Judy smiled fondly at her screen: “Well, I think we can swing that.”
Not many things charmed Judy, but that list did. It charmed Aimee even more, and for a few weeks afterward, whenever any good people of means visited us, in the Hudson Valley house, or in Washington Square, Aimee would repeat this list with mock-solemnity and then ask everybody present if they could even imagine, and everybody would confess they could hardly even imagine and seemed very moved and comforted by this failure to imagine, it was taken as a sign of purity, both in the Al Kalo and in themselves.

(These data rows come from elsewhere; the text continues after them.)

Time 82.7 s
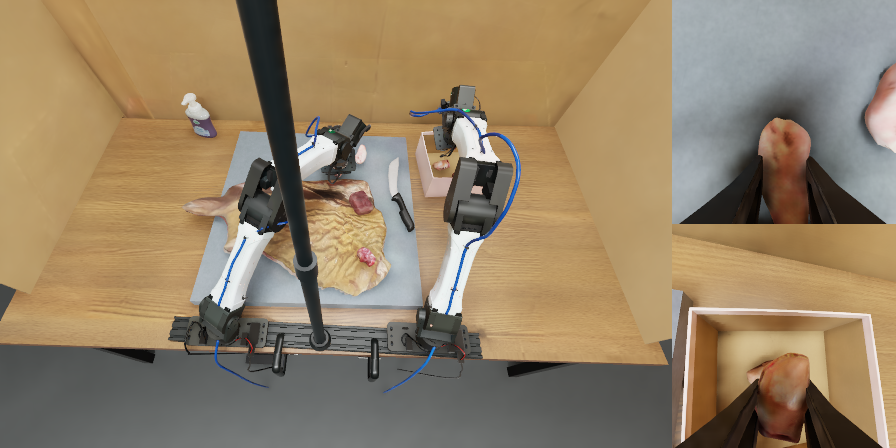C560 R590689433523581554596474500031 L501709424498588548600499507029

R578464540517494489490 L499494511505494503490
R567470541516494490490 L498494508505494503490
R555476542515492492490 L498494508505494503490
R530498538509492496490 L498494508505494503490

“But it’s just so challenging to make that translation,” commented a young man from Silicon Valley, on one of these nights—he was leaning over the dining table into a candle centerpiece and his face seemed lit from below with his own insight—“I mean, between one reality and the other. Like passing through the matrix.” Everybody at the table nodded and agreed that it was, and later I caught Aimee seamlessly adding this dinner-party line to her recitations of the Al Kalo’s now famous list, as if it were her own.
“What’s he saying?” I whispered to Lamin. I was tired of waiting. I lowered my phone.
Lamin put a hand gently on the chief’s shoulder, but the old man continued to make his endless, agitated address to the darkness.
“The Al Kalo is saying,” Lamin whispered, “that things are very difficult here.”